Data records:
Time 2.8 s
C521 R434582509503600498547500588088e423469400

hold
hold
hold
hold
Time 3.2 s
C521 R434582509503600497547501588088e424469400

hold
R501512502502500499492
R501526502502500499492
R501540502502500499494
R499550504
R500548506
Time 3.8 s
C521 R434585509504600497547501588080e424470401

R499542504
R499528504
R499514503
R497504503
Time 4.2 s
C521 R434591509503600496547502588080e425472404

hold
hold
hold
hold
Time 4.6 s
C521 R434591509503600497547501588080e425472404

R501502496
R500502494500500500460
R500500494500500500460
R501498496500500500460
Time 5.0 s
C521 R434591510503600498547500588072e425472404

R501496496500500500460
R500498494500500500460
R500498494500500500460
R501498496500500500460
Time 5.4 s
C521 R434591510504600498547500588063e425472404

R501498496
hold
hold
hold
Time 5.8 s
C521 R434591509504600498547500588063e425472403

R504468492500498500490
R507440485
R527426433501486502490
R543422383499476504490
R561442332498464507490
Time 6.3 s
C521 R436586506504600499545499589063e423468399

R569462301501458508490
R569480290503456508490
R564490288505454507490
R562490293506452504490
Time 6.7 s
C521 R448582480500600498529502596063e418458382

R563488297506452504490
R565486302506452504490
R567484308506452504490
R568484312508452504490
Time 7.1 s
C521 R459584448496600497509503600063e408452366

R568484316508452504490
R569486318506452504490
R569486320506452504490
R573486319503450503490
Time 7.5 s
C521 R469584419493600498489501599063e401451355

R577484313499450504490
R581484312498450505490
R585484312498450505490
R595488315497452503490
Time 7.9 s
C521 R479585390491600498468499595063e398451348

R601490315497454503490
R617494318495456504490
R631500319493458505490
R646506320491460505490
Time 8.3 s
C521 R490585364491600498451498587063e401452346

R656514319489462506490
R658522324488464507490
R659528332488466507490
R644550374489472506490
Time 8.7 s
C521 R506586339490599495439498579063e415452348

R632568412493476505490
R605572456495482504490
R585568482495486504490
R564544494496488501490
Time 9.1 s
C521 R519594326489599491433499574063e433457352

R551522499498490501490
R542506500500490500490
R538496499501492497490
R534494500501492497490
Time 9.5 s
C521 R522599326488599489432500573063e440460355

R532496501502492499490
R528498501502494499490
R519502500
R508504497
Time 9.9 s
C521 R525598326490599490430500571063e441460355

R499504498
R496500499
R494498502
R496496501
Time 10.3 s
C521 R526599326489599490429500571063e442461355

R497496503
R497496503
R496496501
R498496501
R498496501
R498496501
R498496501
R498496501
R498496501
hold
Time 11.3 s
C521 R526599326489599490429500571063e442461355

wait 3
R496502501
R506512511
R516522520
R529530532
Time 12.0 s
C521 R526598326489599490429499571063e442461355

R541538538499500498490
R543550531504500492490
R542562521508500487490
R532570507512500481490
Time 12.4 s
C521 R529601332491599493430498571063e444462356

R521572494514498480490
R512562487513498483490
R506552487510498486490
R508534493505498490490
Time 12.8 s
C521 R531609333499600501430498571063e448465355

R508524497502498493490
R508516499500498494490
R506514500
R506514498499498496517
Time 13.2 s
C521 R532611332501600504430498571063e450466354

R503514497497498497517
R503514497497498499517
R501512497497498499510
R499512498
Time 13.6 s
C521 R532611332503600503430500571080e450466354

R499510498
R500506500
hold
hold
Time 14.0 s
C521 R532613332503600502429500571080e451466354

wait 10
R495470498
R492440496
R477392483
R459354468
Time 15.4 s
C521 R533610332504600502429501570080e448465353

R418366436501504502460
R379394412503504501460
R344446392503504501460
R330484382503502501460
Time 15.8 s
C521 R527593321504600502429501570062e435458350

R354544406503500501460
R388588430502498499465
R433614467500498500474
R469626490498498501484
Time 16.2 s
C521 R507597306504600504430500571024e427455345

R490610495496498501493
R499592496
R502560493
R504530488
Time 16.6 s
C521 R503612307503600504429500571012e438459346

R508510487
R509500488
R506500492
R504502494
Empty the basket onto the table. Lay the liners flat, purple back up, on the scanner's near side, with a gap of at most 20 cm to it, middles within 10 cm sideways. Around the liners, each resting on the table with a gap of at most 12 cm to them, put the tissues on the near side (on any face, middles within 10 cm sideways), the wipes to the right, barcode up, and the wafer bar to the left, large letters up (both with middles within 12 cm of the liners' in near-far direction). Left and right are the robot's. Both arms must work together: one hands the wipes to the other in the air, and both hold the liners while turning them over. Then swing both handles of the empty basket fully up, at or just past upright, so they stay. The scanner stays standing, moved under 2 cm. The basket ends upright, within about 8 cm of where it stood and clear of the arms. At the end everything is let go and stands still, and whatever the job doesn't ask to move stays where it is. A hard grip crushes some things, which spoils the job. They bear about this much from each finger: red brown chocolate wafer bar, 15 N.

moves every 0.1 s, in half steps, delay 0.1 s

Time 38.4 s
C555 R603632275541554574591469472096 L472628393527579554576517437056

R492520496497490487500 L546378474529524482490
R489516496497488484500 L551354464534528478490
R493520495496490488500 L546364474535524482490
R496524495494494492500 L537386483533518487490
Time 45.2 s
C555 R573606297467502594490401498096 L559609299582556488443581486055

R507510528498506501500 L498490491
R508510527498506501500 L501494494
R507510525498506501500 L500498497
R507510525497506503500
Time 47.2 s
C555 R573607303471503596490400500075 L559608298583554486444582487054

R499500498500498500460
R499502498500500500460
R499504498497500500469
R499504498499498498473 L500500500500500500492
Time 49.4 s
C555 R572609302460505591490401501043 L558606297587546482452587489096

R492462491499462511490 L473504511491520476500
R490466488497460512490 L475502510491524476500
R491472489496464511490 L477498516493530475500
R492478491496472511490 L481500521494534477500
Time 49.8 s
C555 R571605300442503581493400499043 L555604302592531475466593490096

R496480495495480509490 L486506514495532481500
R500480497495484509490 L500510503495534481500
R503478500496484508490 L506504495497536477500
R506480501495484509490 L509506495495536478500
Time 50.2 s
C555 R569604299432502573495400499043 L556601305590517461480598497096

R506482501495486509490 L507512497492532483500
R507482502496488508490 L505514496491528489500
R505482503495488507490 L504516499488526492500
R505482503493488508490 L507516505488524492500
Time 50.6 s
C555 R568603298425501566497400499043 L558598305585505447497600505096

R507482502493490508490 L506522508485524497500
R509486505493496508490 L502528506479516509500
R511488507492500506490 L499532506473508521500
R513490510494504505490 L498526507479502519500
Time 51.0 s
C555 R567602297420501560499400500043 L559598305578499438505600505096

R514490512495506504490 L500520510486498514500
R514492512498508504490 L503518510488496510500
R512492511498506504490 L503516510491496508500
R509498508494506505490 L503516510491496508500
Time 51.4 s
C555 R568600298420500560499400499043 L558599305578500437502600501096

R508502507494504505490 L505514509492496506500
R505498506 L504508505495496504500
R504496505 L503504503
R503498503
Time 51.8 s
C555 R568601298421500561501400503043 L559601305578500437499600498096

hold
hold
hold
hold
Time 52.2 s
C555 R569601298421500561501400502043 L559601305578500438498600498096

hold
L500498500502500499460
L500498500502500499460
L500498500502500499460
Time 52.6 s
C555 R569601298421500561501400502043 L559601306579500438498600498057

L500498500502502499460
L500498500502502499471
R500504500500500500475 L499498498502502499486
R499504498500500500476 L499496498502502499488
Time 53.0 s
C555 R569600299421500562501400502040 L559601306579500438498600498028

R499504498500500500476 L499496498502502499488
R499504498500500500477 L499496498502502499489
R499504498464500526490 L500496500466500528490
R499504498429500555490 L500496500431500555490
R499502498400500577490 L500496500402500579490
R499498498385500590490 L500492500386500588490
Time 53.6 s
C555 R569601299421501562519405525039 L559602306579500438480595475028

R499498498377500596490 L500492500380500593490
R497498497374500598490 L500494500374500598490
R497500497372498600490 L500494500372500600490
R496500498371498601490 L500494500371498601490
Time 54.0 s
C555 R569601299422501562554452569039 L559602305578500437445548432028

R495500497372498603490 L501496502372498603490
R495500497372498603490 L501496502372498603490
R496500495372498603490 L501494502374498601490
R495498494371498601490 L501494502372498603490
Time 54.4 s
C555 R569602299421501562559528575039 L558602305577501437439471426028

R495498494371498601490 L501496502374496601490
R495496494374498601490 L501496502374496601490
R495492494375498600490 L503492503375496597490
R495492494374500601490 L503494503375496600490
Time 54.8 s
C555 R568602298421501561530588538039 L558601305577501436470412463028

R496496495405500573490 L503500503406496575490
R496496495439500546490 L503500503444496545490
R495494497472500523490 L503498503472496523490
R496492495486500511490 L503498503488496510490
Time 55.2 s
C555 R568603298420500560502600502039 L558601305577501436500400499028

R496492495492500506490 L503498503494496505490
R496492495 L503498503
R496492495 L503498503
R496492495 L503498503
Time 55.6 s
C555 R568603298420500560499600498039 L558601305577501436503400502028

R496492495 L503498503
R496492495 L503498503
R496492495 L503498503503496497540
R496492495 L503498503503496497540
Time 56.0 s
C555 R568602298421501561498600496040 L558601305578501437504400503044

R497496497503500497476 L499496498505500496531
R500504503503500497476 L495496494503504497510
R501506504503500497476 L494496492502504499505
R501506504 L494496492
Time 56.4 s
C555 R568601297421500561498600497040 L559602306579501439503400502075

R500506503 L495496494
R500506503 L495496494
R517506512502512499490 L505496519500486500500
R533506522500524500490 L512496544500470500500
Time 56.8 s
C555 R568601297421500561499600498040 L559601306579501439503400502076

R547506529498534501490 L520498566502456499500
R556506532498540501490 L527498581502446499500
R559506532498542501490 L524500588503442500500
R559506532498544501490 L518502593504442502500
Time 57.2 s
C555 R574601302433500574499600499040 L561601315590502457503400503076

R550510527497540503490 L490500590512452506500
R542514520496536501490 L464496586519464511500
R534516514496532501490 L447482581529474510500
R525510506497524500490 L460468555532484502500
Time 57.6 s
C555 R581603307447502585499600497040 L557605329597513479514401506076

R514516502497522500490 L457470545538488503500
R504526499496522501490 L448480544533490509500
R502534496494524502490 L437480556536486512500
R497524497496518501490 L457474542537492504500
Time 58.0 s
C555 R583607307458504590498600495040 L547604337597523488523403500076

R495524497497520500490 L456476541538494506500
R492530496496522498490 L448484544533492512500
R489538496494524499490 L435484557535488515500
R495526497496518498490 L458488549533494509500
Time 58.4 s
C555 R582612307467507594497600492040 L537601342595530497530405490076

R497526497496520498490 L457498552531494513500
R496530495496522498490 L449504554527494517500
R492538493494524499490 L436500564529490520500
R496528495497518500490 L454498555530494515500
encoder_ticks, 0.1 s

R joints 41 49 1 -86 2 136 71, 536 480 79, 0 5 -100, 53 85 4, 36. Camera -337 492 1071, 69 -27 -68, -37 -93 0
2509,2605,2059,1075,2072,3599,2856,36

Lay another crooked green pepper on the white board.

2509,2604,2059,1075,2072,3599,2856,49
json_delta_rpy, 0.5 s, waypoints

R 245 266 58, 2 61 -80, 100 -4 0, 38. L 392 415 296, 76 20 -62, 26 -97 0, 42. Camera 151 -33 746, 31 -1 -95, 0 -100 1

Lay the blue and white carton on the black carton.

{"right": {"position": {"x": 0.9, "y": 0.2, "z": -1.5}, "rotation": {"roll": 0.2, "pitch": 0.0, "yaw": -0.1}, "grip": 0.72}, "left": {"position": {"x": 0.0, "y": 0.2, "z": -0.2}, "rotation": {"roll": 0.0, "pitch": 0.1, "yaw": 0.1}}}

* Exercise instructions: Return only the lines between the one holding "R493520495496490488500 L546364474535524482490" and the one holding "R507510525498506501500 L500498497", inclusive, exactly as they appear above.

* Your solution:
R493520495496490488500 L546364474535524482490
R496524495494494492500 L537386483533518487490
Time 45.2 s
C555 R573606297467502594490401498096 L559609299582556488443581486055

R507510528498506501500 L498490491
R508510527498506501500 L501494494
R507510525498506501500 L500498497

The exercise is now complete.